The example of Côte d’Or in Saulieu is telling. After losing its third Michelin star in 2016, the establishment embarked on a reconquest based on innovations inspired by heritage recipes, under the direction of Patrick Bertron and Louis-Philippe Vigilant. The result is not reflected in an individual ranking, but in a house’s ability to reinvent itself without breaking with its history.
This model of continuity is found in other French families. The Loiseau family, for example, has purchased historical monuments to open new establishments, relying on post-lockdown renovation aid. Heritage transmission becomes a strategic lever as well as an emotional choice.
Rankings like the Best Chef Awards or World’s 50 Best value individual creativity, personal storytelling, and the ability to embody a brand. A chef who is an heir to a family establishment, even if brilliant, finds it difficult to fit into this narrative mold. The very format of the awards favors paths of rupture over paths of continuity.
Pastry chefs and female chefs: what the female-to-male ratio in the kitchen reveals
With 10.4% of women among the 279 ranked chefs at the Best Chef Awards 2025, the progress from 8% in 2024 exists but remains marginal. A few names emerge, such as Jessica Rosval or Chiara Pavan, but their presence does not change the overall structure of the rankings.

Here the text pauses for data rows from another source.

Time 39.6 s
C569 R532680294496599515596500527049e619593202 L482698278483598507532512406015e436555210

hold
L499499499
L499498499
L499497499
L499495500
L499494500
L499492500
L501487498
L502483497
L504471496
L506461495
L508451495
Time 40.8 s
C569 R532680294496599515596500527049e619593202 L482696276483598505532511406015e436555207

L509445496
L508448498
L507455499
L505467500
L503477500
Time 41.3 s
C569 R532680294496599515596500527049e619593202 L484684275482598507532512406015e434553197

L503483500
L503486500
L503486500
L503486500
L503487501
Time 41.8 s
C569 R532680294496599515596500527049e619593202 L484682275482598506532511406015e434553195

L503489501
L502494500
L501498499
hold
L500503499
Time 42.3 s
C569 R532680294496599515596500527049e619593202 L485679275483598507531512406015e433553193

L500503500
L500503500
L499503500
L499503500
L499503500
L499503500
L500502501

The underrepresentation of women in the rankings does not necessarily reflect the reality on the ground. Several structural factors explain this:
- Juries and voting systems favor established professional networks, historically male, which reduces the visibility of emerging female chefs
- Pastry, where women hold a more visible place, is often treated as a separate category in the rankings, excluding innovative female pastry chefs from general rankings
- The storytelling expected by the awards (breakthrough paths, strong media presence) aligns more with the communication codes adopted by the most prominent male chefs
The report by 750G TV on the great female chefs dominating French haute cuisine confirms this dynamic: women are progressing in the brigades, but the podiums do not follow at the same pace.

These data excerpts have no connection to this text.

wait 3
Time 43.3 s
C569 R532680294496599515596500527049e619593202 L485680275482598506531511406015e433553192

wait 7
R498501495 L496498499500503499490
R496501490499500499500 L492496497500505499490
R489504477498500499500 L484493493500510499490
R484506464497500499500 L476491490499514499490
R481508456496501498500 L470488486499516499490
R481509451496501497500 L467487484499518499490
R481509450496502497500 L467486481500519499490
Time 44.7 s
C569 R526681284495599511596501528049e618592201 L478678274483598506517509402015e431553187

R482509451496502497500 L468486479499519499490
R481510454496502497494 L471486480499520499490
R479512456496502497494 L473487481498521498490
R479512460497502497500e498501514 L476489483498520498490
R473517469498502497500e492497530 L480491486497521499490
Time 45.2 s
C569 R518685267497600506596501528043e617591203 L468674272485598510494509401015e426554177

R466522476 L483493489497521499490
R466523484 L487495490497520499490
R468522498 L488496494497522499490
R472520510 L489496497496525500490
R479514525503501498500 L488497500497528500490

Michelin stars and Best Chef Awards: two distinct lenses
Michelin stars reward a restaurant. The Best Chef Awards reward a chef. This difference in scope produces rankings that do not always overlap.
A chef like Joël Robuchon, holder of the historical record for Michelin stars, remains an absolute reference in the Michelin system. In contrast, the Best Chef Awards place greater value on contemporary influence, the ability to advocate for sustainability, technical innovation, or social engagement.

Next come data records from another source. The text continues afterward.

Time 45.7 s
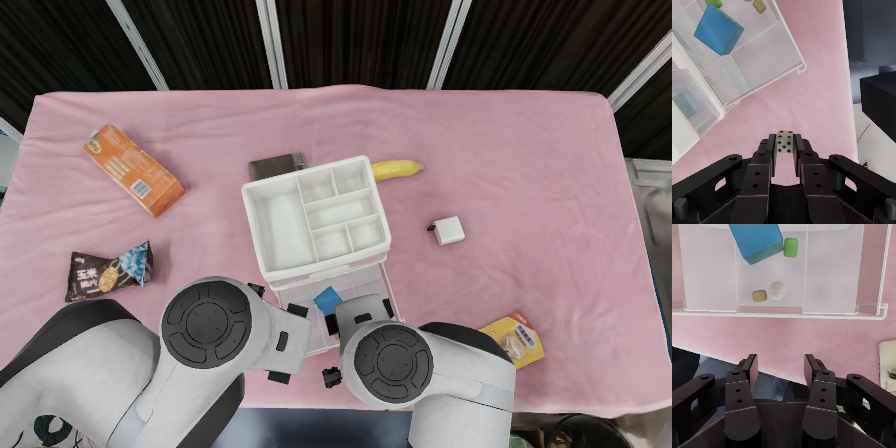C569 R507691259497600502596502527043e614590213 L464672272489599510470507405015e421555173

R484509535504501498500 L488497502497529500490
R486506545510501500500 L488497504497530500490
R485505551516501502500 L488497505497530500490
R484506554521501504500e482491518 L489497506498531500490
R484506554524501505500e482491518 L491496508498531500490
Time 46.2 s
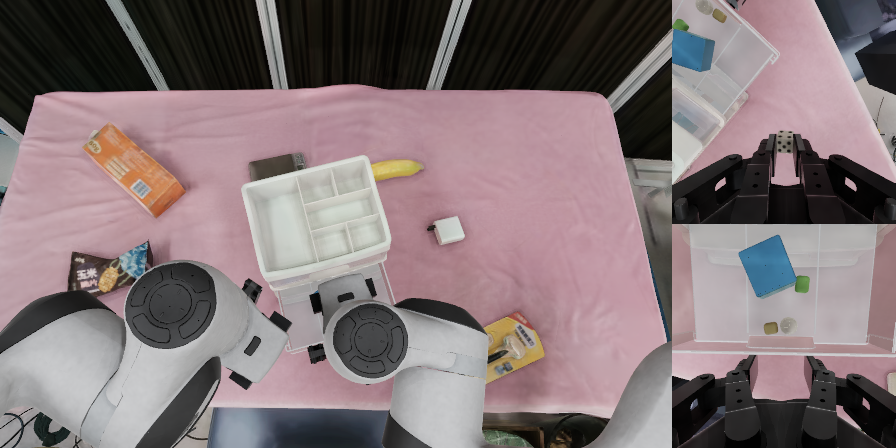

Alain Ducasse, with his empire of over 30 restaurants, illustrates this duality well. His Michelin recognition is massive, but his positioning in Best Chef-type rankings depends as much on his training of new generations as on his stars.
The criterion of storytelling now weighs as much as pure technique in contemporary awards. A chef who masters their communication, documents their approach on social media, and carries an engaged narrative gains visibility in peer voting.
What the 2025 rankings really measure
The gastronomic rankings measure a combination of culinary talent, media influence, and professional network. They do not measure family transmission, nor the contribution of female pastry chefs to the diversification of cuisines, nor the local impact of a restaurant on its territory.
The rise of countries like Slovenia or Denmark in the rankings shows that the gastronomic geography is being redistributed. The issue of female representation is progressing, but at a pace that remains out of sync with the real evolution of the brigades. The rankings remain partial snapshots of a much larger ecosystem than what a podium can summarize.